You can calculate the number of configurations by multiplying all the choices. In this example we obtain roughly 4410 configurations (a bit less because a setting of 0% mutation probability doesn't require us to test all the mutation operators). But because a Genetic Algorithm is stochastic we have to repeat testing each configuration a couple of times (e.g. 20) resulting in a total of more than 80,000 individual runs that have to be calculated. I decided that I would split this up into a couple of smaller experiments, so I created a separate experiment for every problem instance and further separated those experiments by configurations with 1-elitism and those that do not use elitism. This left me with about 400 configurations per experiment and a total of 10 experiment files which also could be executed on 10 different machines to speed up processing.

The code for creating the experiment and the configurations is given below. If you're interested to run this, I'd suggest you download the attached Visual Studio 2010 solution. It requires that HeuristicLab 3.3.5 is installed in "C:\Program Files\HeuristicLab 3.3".
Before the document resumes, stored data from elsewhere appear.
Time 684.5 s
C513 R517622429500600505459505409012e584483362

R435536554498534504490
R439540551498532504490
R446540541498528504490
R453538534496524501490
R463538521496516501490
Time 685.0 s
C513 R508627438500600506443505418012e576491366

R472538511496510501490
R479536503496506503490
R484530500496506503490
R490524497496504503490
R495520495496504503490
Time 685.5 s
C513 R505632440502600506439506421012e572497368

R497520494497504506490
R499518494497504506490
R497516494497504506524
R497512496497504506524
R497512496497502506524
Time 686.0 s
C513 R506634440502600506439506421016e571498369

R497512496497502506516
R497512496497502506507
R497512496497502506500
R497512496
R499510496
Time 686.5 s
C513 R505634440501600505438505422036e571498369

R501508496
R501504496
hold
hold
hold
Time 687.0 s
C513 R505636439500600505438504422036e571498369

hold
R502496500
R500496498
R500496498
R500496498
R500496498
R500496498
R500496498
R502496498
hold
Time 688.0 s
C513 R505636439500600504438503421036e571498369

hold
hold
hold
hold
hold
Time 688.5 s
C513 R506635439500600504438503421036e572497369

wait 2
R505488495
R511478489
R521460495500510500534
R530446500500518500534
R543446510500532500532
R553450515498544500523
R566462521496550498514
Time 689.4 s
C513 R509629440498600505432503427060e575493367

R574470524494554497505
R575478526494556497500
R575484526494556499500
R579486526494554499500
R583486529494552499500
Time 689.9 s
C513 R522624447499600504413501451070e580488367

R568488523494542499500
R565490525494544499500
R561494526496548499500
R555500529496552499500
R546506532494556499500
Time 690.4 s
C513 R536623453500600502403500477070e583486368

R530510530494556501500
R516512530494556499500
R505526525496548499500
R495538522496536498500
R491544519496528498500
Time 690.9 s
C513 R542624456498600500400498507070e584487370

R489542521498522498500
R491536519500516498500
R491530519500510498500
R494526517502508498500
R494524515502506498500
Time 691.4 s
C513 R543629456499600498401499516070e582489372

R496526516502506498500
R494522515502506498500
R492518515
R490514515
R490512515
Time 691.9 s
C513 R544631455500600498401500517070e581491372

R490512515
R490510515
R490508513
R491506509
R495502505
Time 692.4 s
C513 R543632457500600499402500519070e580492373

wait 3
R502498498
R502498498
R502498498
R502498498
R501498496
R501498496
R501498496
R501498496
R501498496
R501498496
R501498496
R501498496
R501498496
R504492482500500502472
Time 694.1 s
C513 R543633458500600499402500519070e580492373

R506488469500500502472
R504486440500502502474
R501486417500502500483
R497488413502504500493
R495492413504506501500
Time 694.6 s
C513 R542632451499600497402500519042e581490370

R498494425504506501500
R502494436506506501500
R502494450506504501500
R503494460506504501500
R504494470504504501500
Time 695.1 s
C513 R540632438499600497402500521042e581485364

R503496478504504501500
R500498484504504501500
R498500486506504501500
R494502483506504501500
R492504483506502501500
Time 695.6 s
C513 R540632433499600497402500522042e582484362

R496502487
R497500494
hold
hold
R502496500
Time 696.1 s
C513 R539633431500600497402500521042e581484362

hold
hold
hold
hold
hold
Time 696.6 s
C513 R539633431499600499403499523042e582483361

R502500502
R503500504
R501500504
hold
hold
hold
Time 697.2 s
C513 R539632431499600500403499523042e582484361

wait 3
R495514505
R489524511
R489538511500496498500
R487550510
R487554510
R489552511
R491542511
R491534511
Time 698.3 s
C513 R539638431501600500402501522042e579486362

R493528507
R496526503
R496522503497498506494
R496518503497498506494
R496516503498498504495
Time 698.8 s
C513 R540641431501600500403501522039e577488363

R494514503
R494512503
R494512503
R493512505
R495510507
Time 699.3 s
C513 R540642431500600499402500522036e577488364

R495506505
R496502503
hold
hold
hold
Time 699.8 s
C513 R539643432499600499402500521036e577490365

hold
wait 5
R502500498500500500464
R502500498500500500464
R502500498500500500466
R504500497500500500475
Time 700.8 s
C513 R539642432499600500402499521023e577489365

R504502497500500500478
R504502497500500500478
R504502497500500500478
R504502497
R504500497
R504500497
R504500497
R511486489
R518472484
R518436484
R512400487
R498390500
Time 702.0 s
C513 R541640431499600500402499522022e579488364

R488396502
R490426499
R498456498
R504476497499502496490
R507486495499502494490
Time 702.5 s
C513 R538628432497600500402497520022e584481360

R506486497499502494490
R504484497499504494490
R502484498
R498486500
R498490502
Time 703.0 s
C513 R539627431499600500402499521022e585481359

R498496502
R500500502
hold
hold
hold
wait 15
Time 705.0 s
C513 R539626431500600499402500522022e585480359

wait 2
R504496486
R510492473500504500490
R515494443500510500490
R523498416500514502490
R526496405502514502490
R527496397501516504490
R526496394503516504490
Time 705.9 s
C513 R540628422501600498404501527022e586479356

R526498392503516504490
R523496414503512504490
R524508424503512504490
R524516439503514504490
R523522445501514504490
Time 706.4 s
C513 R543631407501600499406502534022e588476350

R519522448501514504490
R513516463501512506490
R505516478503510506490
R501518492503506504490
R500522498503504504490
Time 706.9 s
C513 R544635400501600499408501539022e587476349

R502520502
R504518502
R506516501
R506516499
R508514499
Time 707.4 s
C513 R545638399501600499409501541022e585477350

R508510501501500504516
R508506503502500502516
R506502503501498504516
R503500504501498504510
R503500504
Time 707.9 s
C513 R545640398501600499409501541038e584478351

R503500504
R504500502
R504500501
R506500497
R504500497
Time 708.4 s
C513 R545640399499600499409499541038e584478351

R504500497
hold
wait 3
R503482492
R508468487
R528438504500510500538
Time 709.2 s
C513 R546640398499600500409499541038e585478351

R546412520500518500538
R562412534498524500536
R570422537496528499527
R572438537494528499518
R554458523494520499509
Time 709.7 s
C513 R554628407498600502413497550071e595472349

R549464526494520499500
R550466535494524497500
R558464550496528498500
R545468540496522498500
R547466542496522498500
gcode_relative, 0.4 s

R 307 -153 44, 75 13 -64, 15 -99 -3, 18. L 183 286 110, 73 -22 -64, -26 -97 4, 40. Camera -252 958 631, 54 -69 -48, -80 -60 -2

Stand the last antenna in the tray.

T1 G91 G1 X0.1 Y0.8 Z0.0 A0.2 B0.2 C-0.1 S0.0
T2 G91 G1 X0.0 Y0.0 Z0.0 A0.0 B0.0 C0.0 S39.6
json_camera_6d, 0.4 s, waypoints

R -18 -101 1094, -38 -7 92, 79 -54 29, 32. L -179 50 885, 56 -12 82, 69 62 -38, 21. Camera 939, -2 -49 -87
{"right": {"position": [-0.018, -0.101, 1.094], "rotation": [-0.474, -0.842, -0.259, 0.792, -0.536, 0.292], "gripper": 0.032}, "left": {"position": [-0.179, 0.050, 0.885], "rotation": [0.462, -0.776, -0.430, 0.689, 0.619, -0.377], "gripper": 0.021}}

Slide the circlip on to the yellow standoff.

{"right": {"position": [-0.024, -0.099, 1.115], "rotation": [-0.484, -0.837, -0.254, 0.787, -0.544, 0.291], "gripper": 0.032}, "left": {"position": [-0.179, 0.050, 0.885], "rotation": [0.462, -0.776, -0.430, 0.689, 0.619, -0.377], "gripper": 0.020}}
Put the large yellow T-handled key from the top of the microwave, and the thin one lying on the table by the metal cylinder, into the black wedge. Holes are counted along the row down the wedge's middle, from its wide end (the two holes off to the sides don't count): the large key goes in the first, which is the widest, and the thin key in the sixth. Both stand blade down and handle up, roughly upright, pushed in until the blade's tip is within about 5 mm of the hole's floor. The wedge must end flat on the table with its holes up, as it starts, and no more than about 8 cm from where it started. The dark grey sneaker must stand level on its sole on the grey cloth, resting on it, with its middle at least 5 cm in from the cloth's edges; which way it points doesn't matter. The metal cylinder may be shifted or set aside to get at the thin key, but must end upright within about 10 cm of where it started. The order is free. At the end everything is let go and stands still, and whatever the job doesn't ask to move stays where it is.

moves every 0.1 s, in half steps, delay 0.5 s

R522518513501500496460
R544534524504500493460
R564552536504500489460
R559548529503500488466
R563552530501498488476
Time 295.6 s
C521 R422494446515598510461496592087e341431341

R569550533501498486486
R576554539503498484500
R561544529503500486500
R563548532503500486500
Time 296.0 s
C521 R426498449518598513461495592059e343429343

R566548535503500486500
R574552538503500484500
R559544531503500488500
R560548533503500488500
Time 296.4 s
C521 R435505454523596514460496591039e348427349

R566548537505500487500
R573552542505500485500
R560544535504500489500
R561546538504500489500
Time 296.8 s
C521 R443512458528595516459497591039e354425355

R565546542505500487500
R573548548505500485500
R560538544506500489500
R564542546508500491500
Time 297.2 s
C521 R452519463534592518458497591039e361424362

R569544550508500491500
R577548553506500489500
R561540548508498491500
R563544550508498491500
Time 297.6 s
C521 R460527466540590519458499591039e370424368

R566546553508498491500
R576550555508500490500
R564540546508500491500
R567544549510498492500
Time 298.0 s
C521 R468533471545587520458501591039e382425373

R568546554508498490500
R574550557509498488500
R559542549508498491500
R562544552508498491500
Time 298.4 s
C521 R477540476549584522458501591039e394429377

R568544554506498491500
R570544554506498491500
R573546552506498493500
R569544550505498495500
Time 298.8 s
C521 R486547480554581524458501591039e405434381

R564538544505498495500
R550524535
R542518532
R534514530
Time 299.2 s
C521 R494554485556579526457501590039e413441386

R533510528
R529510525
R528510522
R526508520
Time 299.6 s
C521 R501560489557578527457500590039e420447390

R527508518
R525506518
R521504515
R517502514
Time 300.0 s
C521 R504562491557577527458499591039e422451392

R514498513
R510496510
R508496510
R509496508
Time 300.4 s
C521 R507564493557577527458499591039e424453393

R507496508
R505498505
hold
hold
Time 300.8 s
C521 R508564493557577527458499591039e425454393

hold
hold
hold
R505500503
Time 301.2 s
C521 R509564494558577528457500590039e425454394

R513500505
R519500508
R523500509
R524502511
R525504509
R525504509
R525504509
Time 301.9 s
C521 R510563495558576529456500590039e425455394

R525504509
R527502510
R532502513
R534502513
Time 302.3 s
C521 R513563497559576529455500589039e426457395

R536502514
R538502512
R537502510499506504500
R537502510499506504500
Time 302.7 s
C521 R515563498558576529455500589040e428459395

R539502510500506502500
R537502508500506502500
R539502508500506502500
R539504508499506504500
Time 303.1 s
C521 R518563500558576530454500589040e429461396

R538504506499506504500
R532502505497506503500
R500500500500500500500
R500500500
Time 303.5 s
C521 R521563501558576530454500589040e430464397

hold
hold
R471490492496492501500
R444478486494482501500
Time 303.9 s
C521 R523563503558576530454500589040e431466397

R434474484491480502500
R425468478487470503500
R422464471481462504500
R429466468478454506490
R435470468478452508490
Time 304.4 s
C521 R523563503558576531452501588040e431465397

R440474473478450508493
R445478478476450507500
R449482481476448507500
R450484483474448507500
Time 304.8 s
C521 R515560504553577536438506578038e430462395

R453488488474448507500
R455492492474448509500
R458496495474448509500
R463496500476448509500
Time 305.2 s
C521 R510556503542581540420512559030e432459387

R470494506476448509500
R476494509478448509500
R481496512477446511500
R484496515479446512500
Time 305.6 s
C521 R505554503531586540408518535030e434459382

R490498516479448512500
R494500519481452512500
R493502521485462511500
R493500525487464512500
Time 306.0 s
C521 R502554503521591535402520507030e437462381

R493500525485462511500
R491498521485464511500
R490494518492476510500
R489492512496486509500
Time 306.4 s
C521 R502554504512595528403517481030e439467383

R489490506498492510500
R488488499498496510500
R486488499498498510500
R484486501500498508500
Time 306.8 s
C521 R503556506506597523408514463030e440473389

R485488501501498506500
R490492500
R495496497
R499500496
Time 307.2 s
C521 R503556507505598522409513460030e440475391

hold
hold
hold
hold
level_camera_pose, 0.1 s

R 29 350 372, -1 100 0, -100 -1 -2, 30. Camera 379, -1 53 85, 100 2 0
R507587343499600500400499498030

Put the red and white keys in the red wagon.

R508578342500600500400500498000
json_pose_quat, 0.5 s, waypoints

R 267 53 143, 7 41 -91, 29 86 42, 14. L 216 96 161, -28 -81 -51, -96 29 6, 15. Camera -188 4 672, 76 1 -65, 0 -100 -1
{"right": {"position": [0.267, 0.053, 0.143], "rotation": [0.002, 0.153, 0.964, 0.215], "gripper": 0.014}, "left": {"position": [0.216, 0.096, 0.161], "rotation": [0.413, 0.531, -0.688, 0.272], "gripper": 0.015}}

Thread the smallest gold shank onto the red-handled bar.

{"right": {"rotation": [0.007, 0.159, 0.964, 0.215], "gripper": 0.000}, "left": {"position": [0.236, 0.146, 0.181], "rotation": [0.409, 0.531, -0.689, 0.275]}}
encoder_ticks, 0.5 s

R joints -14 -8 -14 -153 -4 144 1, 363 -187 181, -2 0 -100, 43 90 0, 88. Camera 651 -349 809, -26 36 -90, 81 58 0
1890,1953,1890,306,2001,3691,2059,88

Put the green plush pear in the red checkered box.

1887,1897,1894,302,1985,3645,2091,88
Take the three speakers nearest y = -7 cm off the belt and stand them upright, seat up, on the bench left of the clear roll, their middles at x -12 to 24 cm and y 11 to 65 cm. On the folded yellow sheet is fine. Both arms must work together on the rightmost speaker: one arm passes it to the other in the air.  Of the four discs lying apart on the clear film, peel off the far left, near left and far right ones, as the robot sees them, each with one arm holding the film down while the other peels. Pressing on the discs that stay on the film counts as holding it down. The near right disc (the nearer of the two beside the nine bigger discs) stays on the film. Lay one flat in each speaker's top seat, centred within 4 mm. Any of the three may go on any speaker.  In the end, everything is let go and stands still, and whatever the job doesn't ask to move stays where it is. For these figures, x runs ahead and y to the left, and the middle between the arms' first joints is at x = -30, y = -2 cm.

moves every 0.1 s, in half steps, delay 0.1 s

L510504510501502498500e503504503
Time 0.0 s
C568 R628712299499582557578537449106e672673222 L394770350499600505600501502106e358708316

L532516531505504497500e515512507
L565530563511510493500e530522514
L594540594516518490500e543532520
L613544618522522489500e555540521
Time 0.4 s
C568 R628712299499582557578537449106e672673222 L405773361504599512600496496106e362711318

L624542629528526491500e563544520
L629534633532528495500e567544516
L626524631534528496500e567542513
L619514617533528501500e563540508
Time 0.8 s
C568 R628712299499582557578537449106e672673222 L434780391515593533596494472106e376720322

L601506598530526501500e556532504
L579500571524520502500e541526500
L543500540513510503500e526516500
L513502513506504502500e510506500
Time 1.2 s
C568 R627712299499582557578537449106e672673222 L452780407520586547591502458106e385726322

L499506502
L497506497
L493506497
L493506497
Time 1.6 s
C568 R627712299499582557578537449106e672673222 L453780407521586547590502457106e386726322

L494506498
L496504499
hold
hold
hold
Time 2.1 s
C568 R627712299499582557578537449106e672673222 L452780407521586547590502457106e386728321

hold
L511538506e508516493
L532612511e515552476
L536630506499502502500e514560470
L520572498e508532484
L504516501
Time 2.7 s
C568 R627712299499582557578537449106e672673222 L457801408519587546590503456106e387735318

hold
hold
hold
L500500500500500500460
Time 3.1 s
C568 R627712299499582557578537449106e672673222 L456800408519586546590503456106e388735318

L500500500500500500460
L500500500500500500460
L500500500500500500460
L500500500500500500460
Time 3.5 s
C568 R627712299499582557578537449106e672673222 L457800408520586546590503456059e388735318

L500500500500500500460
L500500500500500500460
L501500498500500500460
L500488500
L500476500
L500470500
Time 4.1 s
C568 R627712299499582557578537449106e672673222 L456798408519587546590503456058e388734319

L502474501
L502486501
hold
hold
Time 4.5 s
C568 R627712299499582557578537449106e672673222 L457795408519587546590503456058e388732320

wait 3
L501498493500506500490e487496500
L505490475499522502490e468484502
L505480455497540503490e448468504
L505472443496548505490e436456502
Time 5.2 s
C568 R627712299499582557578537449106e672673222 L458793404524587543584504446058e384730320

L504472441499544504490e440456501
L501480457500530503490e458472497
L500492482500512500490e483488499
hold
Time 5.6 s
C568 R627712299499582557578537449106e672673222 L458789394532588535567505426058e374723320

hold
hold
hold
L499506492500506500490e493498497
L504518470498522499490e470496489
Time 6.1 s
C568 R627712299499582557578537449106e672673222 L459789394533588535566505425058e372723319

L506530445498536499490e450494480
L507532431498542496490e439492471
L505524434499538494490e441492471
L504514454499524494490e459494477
    static void Main(string[] args) {
      Console.Write("Loadig template... ");
      var template = XmlParser.Deserialize<GeneticAlgorithm>("GA TSP Template.hl");
      Console.WriteLine("done.");

      MultiAnalyzer analyzer = (MultiAnalyzer)template.Analyzer.Clone();
      string instanceDir = Path.Combine(Environment.CurrentDirectory, "TSPLIB");

      foreach (var instance in instances) {
        var tsp = (TravelingSalesmanProblem)template.Problem;
        tsp.ImportFromTSPLIB(instanceDir + "\\" + instance.Key + ".tsp", instanceDir + "\\" + instance.Key + ".opt.tour", instance.Value);
        tsp.DistanceMatrixParameter.Value = null;
        tsp.Name = instance.Key;
        template.Analyzer = analyzer; // the analyzer in the template is customized and would otherwise be overwritten
        foreach (var elite in elites) {
          var experiment = new Experiment("TSPLIB (" + instance.Key + "), GA (Elites = " + elite.ToString() + ")");
          foreach (var crossover in crossovers) {
            foreach (var selector in selectors) {
              Console.Write(".");
              foreach (var mutProb in mutationProbabilities) {
                if (mutProb > 0) {
                  foreach (var mutator in mutators) {
                    var batchRun =
                      new BatchRun("GA (Elites = " + elite.ToString() + ", Crossover = " + crossover + ", Selector = " +
                                   selector + ", Mutator (" +
                                   mutProb + ") = " + mutator);
                    batchRun.Repetitions = repetitions;
                    var gaTsp = (GeneticAlgorithm)template.Clone();
                    gaTsp.Name = batchRun.Name;
                    gaTsp.Elites.Value = elite;
                    gaTsp.Crossover = gaTsp.CrossoverParameter.ValidValues.Single(x => x.Name.Equals(crossover));
                    gaTsp.Selector = gaTsp.SelectorParameter.ValidValues.Single(x => x.Name.Equals(selector));
                    gaTsp.MutationProbability.Value = mutProb;
                    gaTsp.Mutator = gaTsp.MutatorParameter.ValidValues.Single(x => x.Name.Equals(mutator));

                    batchRun.Optimizer = gaTsp;
                    experiment.Optimizers.Add(batchRun);
                  }
                } else {
                  // no mutation case, similar to above, excluded for brevity
                }
              }
            }
          }
          Console.Write(Environment.NewLine + "Saving experiment (Instance = " + instance.Key + ", Elites = " + elite + ")... ");
          XmlGenerator.Serialize(experiment, string.Format("GA TSP Experiment " + instance.Key + " " + elite + ".hl"));
          Console.WriteLine("done.");
        }
      }
    }

Each of the 10 experiment files should take about 10Mb disk space, it will take a couple of minutes to generate each of them.